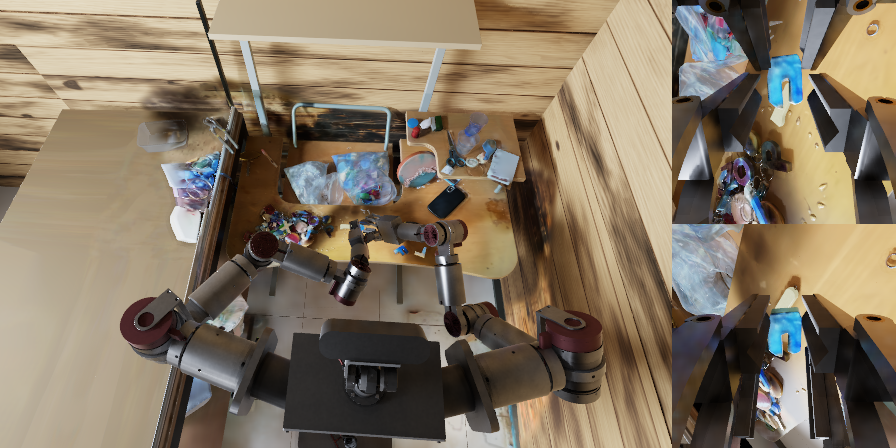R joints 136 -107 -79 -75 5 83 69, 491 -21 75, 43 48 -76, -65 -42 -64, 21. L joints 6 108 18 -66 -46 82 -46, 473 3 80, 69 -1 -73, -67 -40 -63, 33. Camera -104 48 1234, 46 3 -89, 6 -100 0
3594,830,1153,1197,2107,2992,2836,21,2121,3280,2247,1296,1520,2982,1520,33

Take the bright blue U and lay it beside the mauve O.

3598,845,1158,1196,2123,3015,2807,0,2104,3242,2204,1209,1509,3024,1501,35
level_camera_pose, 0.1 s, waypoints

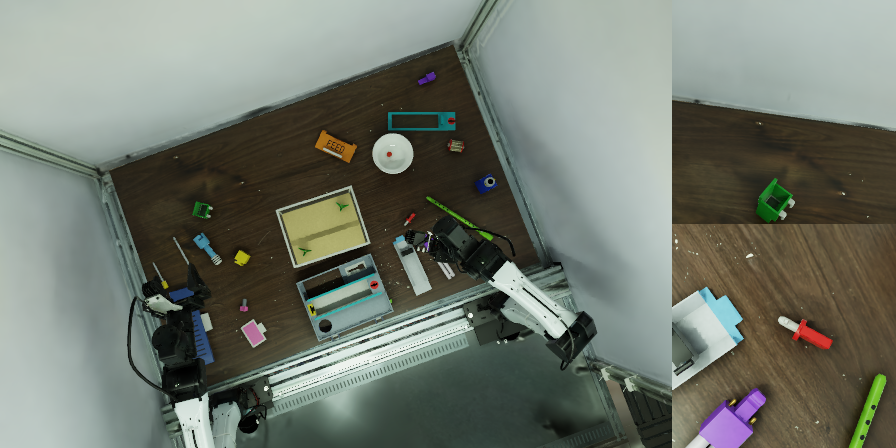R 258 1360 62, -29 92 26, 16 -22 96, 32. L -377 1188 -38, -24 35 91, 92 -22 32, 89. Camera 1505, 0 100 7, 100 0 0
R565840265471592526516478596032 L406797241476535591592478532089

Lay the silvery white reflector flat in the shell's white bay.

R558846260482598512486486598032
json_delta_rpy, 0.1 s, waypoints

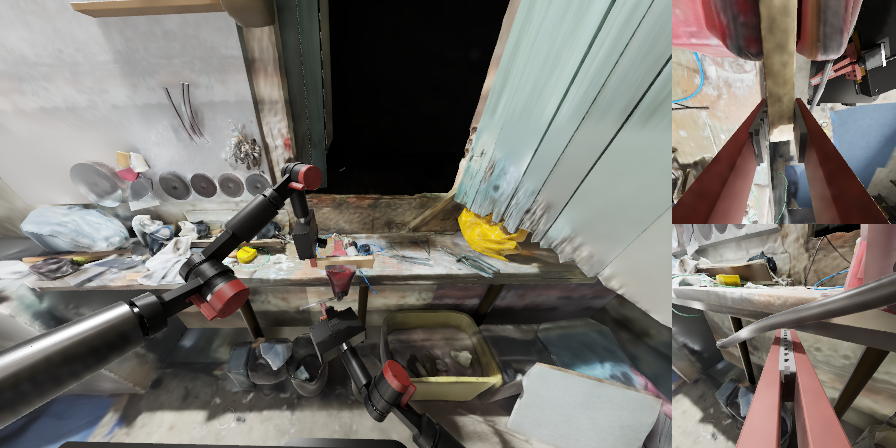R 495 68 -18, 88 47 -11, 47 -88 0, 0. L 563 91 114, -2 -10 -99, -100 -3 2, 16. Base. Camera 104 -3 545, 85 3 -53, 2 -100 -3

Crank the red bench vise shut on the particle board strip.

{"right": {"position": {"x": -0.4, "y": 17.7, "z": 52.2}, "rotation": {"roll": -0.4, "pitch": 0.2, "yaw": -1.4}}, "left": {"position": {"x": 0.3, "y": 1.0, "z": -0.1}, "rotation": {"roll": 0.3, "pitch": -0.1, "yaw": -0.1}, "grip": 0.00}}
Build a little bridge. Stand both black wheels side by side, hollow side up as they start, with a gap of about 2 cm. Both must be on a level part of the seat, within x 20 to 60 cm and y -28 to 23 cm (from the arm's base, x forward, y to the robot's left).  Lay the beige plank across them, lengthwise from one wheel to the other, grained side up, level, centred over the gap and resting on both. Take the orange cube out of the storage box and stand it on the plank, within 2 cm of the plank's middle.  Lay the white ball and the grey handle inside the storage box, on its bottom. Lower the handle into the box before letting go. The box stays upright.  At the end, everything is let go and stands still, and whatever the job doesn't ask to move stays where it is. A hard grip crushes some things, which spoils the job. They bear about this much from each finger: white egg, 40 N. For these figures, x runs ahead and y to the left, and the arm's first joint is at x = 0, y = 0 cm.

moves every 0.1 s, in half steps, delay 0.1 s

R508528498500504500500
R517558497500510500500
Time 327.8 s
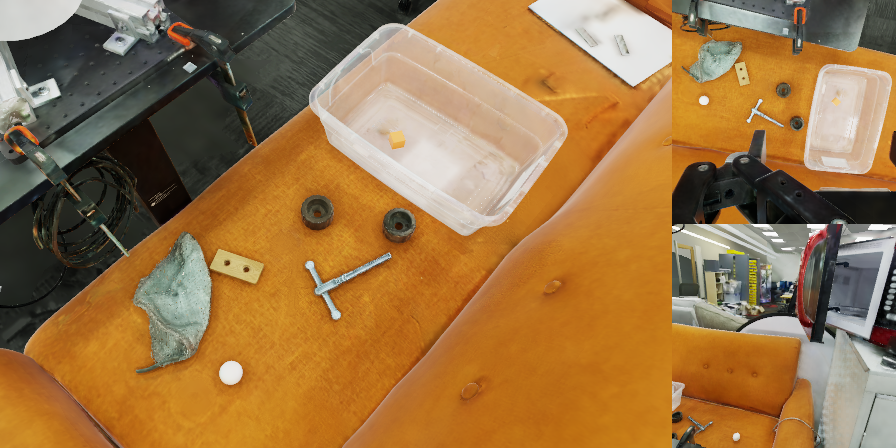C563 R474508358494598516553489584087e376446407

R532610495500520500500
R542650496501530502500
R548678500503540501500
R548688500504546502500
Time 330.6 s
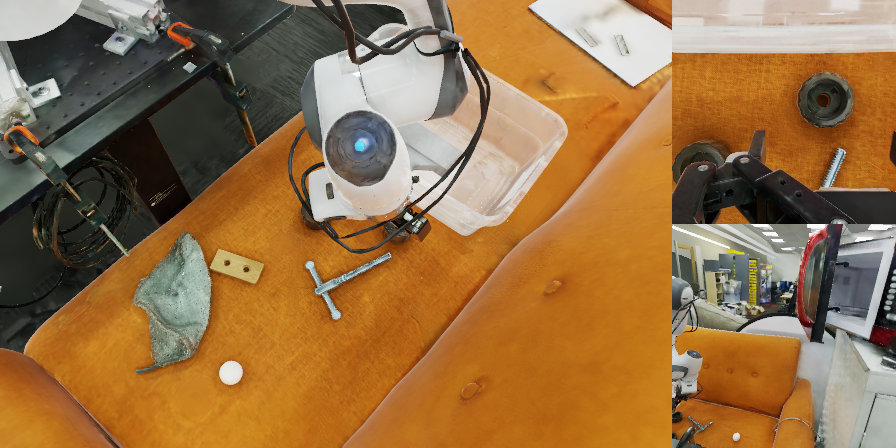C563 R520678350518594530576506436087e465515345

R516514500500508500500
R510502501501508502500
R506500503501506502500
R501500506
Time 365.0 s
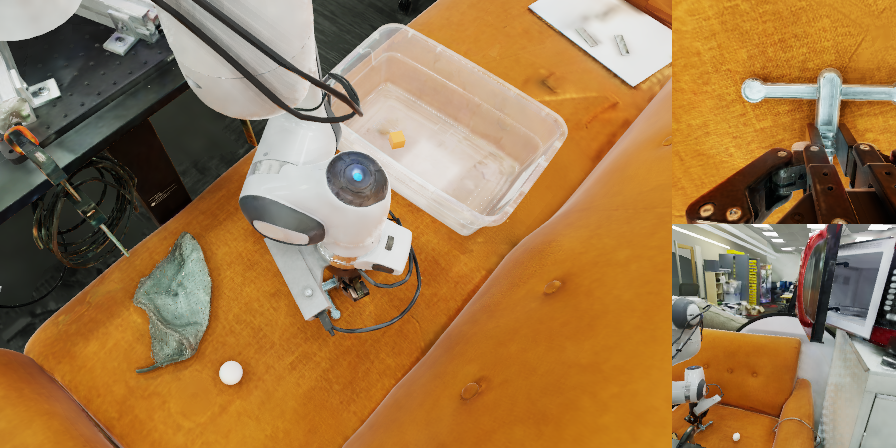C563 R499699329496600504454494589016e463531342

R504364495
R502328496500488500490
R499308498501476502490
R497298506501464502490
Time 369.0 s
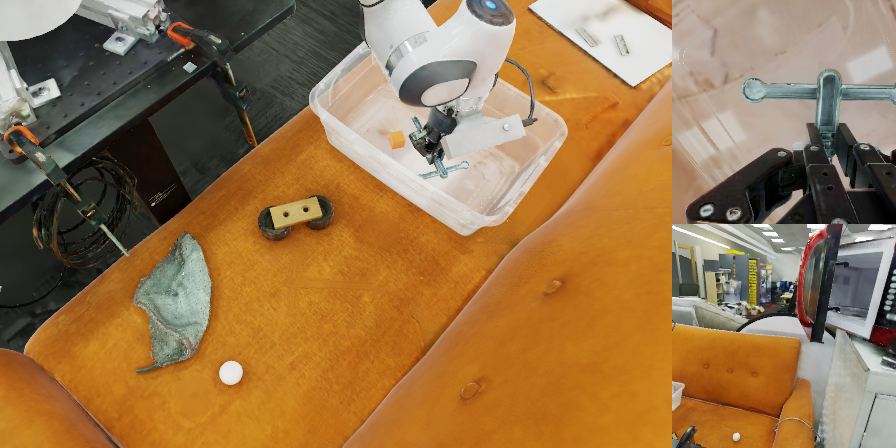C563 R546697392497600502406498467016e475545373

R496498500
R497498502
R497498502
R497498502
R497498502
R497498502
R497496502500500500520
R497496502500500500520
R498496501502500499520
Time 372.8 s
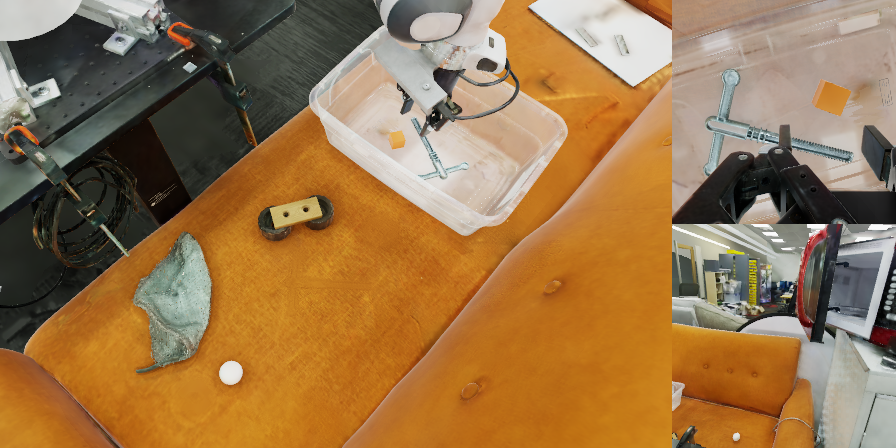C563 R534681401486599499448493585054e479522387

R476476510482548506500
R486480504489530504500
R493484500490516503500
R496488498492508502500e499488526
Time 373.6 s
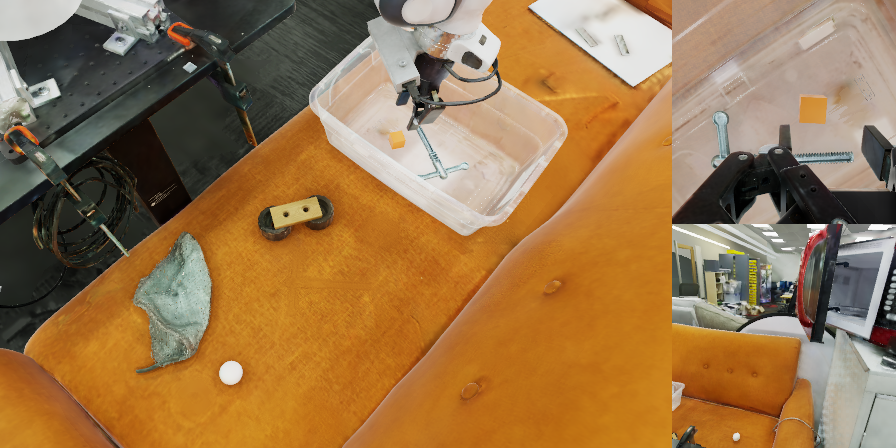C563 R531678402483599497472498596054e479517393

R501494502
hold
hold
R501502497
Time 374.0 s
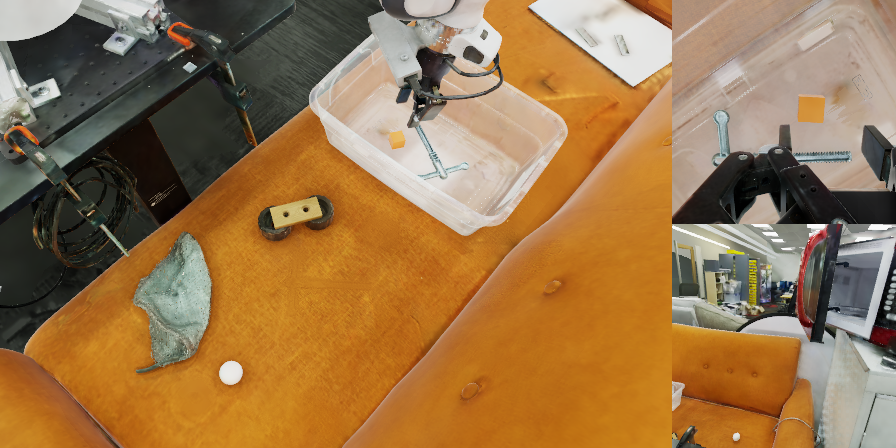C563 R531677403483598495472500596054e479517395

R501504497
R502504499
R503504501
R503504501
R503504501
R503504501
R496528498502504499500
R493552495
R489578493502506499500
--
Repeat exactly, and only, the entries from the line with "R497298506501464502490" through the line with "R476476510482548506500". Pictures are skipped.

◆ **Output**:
R497298506501464502490
Time 369.0 s
C563 R546697392497600502406498467016e475545373

R496498500
R497498502
R497498502
R497498502
R497498502
R497498502
R497496502500500500520
R497496502500500500520
R498496501502500499520
Time 372.8 s
C563 R534681401486599499448493585054e479522387

R476476510482548506500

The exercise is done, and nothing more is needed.